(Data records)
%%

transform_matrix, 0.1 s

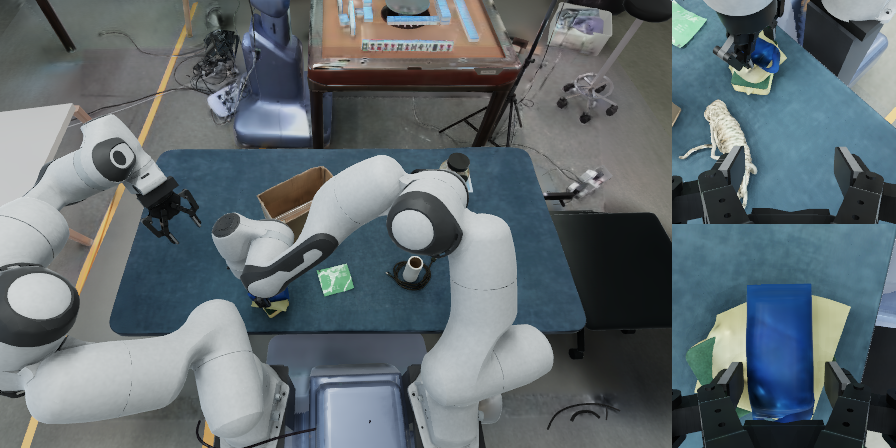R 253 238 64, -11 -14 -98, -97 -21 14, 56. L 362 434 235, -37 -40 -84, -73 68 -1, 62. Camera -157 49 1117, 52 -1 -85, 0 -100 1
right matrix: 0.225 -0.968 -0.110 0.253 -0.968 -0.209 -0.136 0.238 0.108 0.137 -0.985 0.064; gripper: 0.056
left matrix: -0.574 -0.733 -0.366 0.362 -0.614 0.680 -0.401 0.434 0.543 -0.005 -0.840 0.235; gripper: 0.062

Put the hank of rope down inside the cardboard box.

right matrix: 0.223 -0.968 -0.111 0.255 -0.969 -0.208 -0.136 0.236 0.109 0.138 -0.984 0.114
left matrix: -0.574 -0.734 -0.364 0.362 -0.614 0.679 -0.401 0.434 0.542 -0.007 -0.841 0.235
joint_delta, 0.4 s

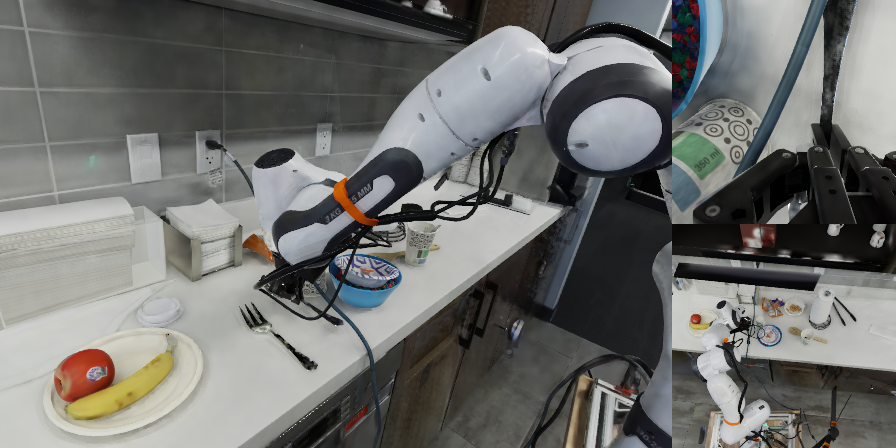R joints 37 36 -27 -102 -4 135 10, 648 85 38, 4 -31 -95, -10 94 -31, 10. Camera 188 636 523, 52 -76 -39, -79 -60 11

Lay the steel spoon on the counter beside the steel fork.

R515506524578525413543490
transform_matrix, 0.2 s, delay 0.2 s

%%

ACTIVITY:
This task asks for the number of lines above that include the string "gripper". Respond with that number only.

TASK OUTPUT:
2